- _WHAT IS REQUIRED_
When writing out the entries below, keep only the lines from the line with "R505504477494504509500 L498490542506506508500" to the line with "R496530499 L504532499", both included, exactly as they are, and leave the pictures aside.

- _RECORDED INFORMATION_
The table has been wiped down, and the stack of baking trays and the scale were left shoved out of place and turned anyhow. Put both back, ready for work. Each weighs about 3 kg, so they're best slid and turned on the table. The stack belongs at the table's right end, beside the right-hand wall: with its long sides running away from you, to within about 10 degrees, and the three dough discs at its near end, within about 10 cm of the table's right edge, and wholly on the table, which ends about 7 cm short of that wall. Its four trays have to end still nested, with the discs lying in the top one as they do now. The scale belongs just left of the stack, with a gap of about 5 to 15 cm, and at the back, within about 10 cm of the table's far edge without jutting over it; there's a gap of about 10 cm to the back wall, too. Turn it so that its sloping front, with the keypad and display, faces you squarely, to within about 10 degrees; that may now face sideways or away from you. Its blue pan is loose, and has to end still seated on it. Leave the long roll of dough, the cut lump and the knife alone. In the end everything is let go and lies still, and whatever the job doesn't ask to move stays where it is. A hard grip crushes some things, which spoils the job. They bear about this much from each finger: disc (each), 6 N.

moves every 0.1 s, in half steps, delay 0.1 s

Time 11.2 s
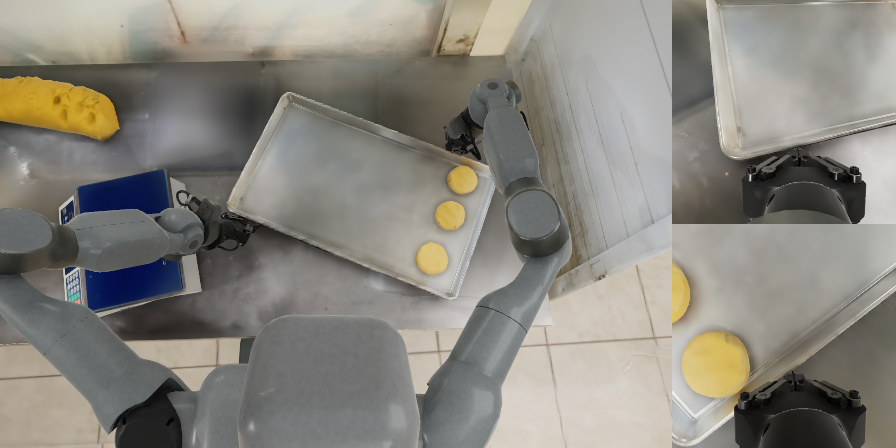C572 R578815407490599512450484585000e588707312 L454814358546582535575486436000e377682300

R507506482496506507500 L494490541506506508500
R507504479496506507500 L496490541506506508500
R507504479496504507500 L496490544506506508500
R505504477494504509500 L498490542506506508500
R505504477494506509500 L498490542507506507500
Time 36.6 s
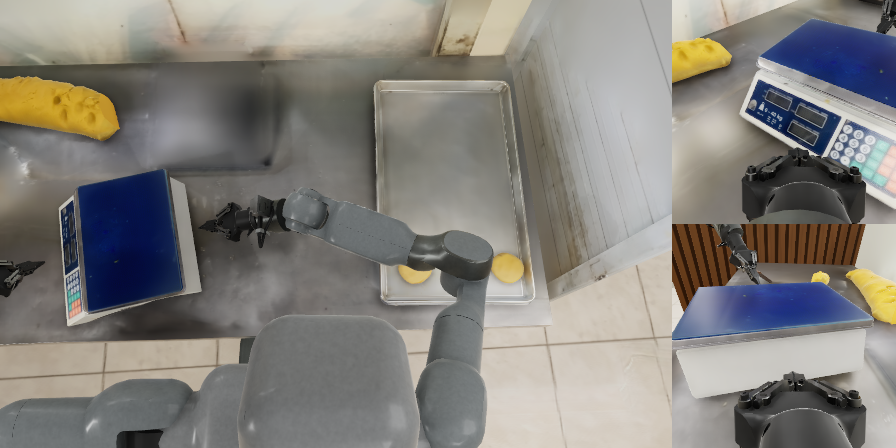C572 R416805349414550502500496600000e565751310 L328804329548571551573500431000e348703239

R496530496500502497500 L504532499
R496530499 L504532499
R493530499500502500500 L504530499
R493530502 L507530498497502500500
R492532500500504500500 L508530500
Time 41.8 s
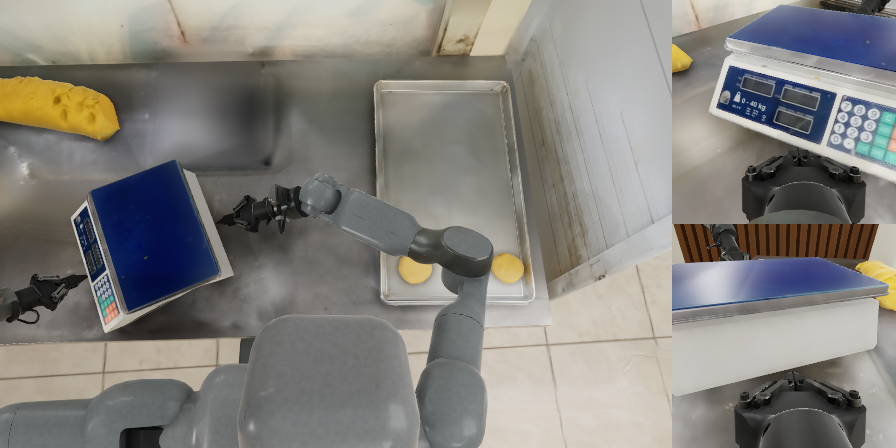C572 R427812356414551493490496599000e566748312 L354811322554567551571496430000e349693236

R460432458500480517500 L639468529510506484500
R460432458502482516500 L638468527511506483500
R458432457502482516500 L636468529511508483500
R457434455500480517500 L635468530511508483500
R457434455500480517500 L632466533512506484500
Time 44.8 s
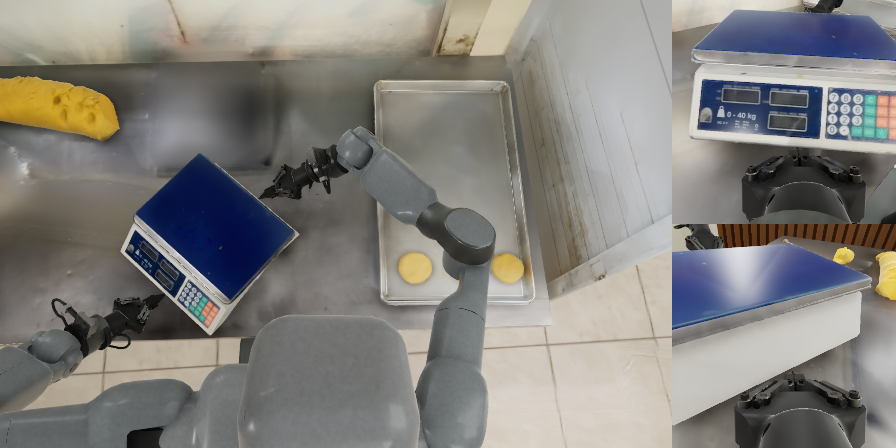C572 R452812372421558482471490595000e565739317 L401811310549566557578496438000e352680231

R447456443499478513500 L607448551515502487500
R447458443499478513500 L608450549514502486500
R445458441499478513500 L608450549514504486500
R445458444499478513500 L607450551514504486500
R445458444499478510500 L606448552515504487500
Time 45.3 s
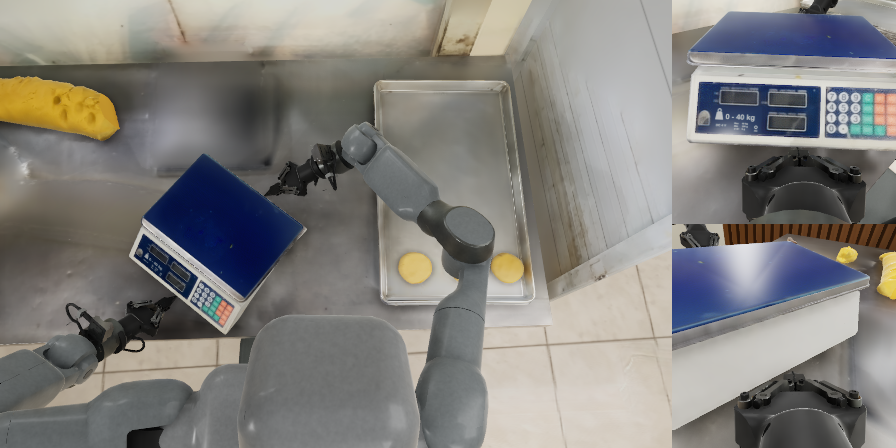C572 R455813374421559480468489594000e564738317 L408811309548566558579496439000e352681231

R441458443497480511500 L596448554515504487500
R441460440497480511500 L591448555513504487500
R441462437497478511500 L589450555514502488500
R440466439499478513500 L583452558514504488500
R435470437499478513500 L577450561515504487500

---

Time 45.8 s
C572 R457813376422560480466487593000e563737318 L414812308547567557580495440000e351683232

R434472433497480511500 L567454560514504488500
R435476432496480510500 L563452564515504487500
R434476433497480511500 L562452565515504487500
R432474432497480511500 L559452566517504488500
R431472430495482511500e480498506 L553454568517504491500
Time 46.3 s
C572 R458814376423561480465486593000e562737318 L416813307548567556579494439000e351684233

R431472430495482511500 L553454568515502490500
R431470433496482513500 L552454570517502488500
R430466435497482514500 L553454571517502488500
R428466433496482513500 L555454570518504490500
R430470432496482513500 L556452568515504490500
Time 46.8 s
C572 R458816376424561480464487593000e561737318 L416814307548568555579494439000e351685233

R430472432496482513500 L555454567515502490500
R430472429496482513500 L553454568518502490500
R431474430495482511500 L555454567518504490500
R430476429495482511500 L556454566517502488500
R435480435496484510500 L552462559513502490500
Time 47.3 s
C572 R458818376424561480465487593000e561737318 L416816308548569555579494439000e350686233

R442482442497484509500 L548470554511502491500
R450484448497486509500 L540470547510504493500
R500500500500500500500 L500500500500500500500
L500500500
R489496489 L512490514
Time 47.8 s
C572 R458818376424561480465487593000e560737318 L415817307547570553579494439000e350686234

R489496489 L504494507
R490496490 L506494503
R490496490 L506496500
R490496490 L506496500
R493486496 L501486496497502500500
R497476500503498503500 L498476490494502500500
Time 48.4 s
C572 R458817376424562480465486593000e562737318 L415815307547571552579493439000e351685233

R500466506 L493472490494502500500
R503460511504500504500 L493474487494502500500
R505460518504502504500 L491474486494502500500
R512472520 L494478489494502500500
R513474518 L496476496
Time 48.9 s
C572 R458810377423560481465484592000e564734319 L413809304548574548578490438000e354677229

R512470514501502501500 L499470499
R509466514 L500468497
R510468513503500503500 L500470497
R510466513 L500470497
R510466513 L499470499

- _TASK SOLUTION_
R505504477494504509500 L498490542506506508500
R505504477494506509500 L498490542507506507500
Time 36.6 s
C572 R416805349414550502500496600000e565751310 L328804329548571551573500431000e348703239

R496530496500502497500 L504532499
R496530499 L504532499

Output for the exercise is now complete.